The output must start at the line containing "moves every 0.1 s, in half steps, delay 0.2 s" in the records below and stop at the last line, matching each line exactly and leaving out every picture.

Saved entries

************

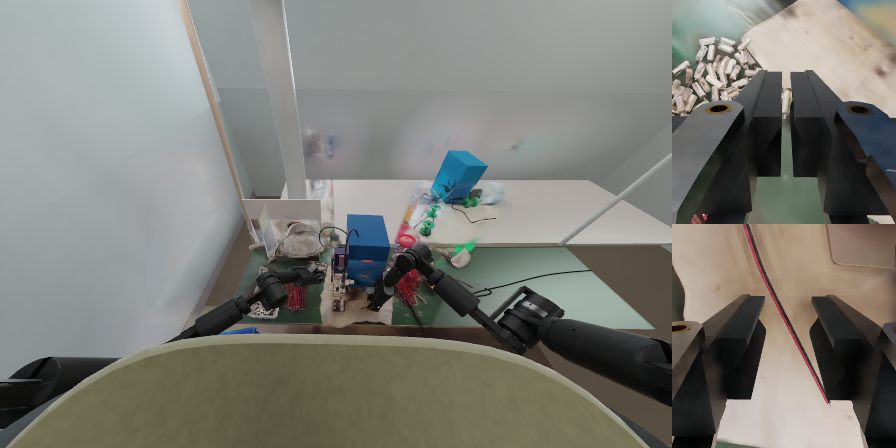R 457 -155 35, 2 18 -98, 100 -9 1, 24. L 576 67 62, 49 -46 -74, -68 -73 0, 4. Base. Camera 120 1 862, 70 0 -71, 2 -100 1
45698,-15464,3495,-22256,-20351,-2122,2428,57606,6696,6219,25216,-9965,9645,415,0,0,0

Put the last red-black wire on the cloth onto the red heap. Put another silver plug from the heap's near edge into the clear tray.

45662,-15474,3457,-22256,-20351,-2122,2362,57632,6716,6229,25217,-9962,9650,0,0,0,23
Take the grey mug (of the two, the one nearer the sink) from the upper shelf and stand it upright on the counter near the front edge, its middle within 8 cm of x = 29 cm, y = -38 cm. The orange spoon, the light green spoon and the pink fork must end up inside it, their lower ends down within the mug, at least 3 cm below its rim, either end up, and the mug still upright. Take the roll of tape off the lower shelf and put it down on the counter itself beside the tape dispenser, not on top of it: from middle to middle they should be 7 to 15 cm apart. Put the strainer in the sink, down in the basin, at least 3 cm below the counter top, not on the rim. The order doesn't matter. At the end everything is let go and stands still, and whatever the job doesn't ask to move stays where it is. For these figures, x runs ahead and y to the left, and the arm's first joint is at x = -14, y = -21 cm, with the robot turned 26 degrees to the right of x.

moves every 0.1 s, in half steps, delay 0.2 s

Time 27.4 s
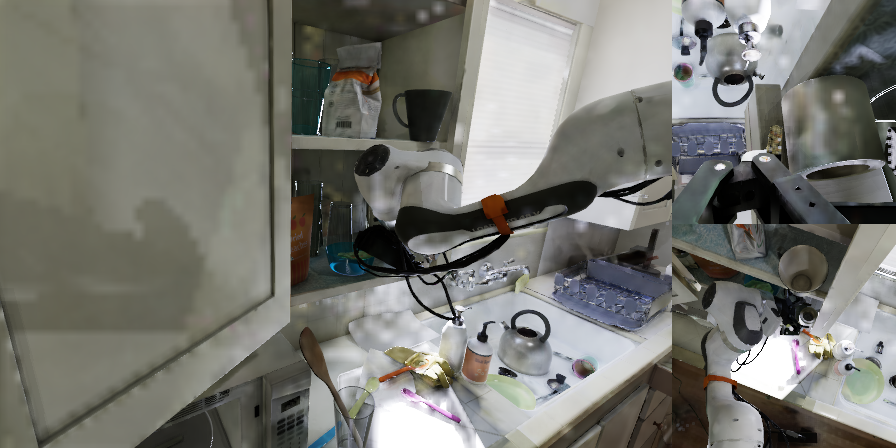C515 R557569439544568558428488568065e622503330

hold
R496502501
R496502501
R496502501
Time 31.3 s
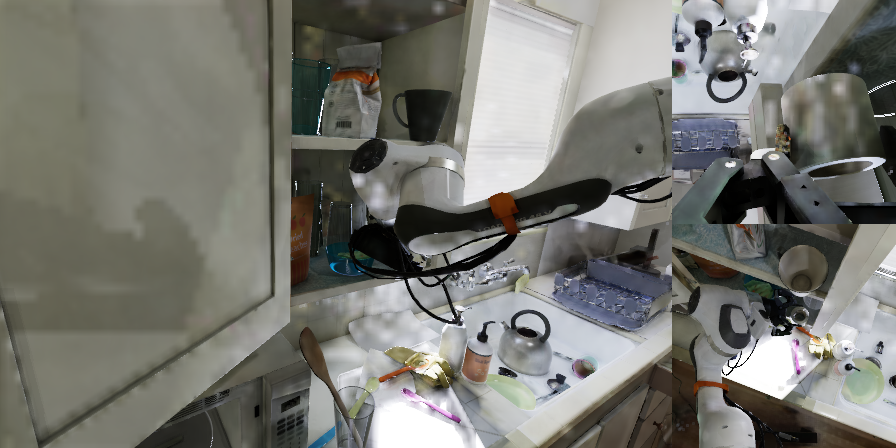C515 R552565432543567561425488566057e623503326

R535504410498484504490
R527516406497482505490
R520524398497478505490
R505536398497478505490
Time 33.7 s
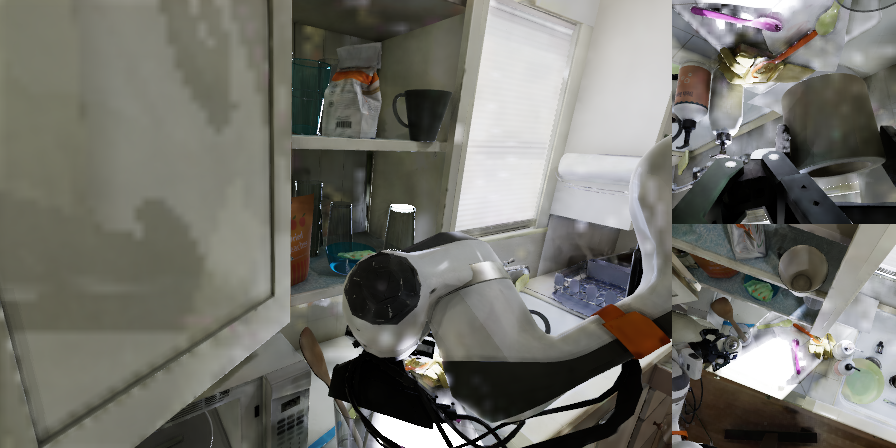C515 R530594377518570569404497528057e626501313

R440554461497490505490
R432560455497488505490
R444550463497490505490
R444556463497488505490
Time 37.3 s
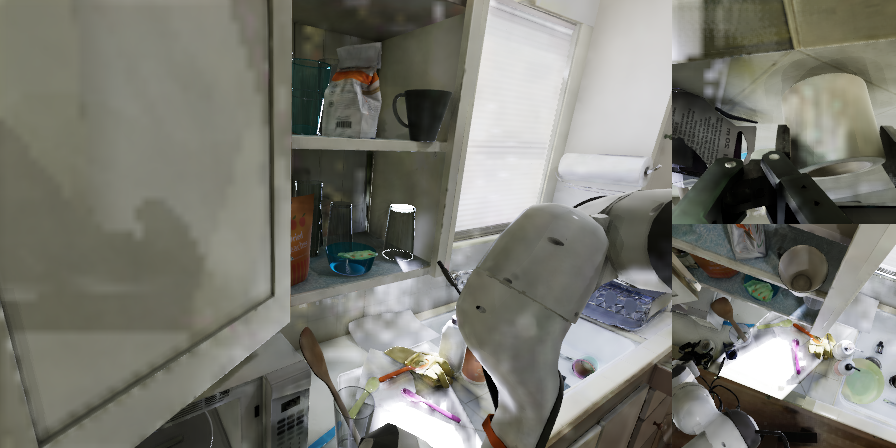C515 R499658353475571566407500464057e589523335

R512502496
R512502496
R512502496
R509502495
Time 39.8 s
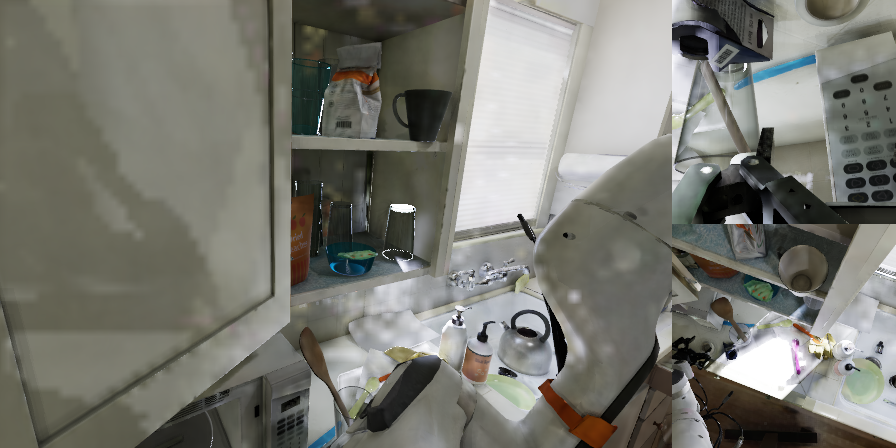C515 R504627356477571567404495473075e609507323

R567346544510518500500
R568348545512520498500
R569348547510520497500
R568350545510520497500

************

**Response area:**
moves every 0.1 s, in half steps, delay 0.2 s

Time 27.4 s
C515 R557569439544568558428488568065e622503330

hold
R496502501
R496502501
R496502501
Time 31.3 s
C515 R552565432543567561425488566057e623503326

R535504410498484504490
R527516406497482505490
R520524398497478505490
R505536398497478505490
Time 33.7 s
C515 R530594377518570569404497528057e626501313

R440554461497490505490
R432560455497488505490
R444550463497490505490
R444556463497488505490
Time 37.3 s
C515 R499658353475571566407500464057e589523335

R512502496
R512502496
R512502496
R509502495
Time 39.8 s
C515 R504627356477571567404495473075e609507323

R567346544510518500500
R568348545512520498500
R569348547510520497500
R568350545510520497500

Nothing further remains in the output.